Alors qu'il fuyait le champ de bataille avec 14 soldats, Cristóvão da Gama, le bras blessé par une balle, a été capturé cette nuit-là par des partisans de l'imam Ahmad, qui avaient été conduits dans les broussailles où ils s'étaient réfugiés auprès d'une vieille femme [5]. Cependant, d'autres récits indiquent que Gama était resté pour chercher une femme qu'il avait capturée à la Bataille de la Colline des Juifs dont il s'était entiché [6]. Néanmoins, il a ensuite été amené en présence de l'Imam Ahmad ibn Ibrahim al-Ghazi, qui a torturé et exécuté son adversaire prisonnier [7].
Joseph François Lafitau, chroniqueur jésuite du XVIIe siècle, relate ces événements :
« Conduit en la présence du roi vainqueur, Grada Ahmed lui demanda ce qu'il aurait fait de lui en pareille occasion s'il l'avait pris. Gama sans s'étonner lui répondit fièrement : “je t'aurais fais trancher la tête, couper ton corps en quartiers que j'aurais fait suspendre en divers endroits, pour y servir d'exemple et d'épouvantail aux tyrans" […] il lui coupa la tête de sa propre main, et exécuta sur lui le reste de la sentence qu'il avait prononcé contre lui-même. […] »[8].

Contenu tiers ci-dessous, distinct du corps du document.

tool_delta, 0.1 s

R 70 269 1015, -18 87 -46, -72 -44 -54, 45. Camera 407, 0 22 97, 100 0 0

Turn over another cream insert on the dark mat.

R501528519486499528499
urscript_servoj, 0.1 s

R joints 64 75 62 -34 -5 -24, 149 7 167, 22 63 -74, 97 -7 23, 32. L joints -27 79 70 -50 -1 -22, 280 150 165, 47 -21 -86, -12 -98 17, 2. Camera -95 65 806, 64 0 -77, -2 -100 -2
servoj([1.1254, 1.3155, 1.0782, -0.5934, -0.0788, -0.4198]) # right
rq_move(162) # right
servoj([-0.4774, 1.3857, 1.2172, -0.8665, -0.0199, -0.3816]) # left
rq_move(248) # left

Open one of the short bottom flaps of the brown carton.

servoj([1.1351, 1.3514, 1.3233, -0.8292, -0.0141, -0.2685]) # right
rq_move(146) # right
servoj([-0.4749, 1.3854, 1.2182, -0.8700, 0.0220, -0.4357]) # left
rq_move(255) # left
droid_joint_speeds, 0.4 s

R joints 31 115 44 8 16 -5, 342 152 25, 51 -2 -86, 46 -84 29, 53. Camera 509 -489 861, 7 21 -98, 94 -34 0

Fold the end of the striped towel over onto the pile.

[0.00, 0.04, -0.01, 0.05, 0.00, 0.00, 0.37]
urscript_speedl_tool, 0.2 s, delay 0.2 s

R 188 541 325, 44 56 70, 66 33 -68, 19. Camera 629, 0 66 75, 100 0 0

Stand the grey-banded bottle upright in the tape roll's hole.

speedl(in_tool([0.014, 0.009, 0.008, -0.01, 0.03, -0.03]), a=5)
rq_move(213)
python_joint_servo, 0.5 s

Un désaccord s'est produit entre l'imam Ahmed Gragn et ses mousquetaires ottomans à ce point de la victoire sur la gestion des Portugais capturés dans la bataille. Les Ottomans voulaient utiliser ces prisonniers comme un outil de négociation dans leurs pourparlers en cours avec Lisbonne, ils ont donc fait les demandes suivantes pour qu'ils soient remis sains et saufs aux soins des autorités provinciales yéménites.
Cependant, l'imam Ahmed Gragn a refusé cette demande et a tué de ses propres mains quelques heures seulement après l'avoir capturé, Cristóvão da Gama. Furieux, le commandant ottoman a déserté Ahmed et est retourné au Yémen avec la majorité de ses forces [9].

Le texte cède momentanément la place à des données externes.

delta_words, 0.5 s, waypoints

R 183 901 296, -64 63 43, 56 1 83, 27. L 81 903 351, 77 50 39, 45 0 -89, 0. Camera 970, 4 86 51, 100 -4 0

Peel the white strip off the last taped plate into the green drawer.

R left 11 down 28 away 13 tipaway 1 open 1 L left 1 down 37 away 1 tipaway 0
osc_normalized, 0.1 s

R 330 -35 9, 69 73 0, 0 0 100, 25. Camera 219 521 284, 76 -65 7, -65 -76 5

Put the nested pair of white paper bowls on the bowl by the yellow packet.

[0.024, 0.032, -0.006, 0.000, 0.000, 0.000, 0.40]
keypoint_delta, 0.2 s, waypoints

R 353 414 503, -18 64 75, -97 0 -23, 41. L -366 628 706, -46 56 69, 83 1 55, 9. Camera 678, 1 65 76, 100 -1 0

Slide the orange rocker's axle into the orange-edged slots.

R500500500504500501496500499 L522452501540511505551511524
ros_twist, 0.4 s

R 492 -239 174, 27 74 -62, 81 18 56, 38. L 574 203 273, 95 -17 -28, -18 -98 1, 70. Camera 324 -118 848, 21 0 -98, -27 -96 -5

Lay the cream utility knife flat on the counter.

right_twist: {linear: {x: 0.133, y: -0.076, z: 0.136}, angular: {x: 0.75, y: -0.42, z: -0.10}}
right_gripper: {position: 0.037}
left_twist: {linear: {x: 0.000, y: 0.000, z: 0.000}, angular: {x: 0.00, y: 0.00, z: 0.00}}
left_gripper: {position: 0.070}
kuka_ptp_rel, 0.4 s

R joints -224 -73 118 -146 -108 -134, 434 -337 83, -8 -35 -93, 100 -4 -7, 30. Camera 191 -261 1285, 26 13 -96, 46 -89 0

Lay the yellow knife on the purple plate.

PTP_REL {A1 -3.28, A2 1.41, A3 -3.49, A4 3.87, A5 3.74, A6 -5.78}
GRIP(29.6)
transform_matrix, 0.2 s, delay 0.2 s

La bataille a empêché l'établissement d'une présence militaire permanente des Portugais en Éthiopie et dans la Corne de l'Afrique. Après la mort de Cristóvão da Gama et la majorité de ses soldats ayant été capturés ou tués, les Portugais hésitèrent à s'investir davantage dans la région, faisant ainsi du Sultanat Adal la principale puissance de la Corne de l'Afrique [10].
À la suite de cette bataille, les forces de l'Adal progressent jusqu'à leur arrêt lors de la bataille de Wayna Daga et la mort d'Ahmed al-Ghazi.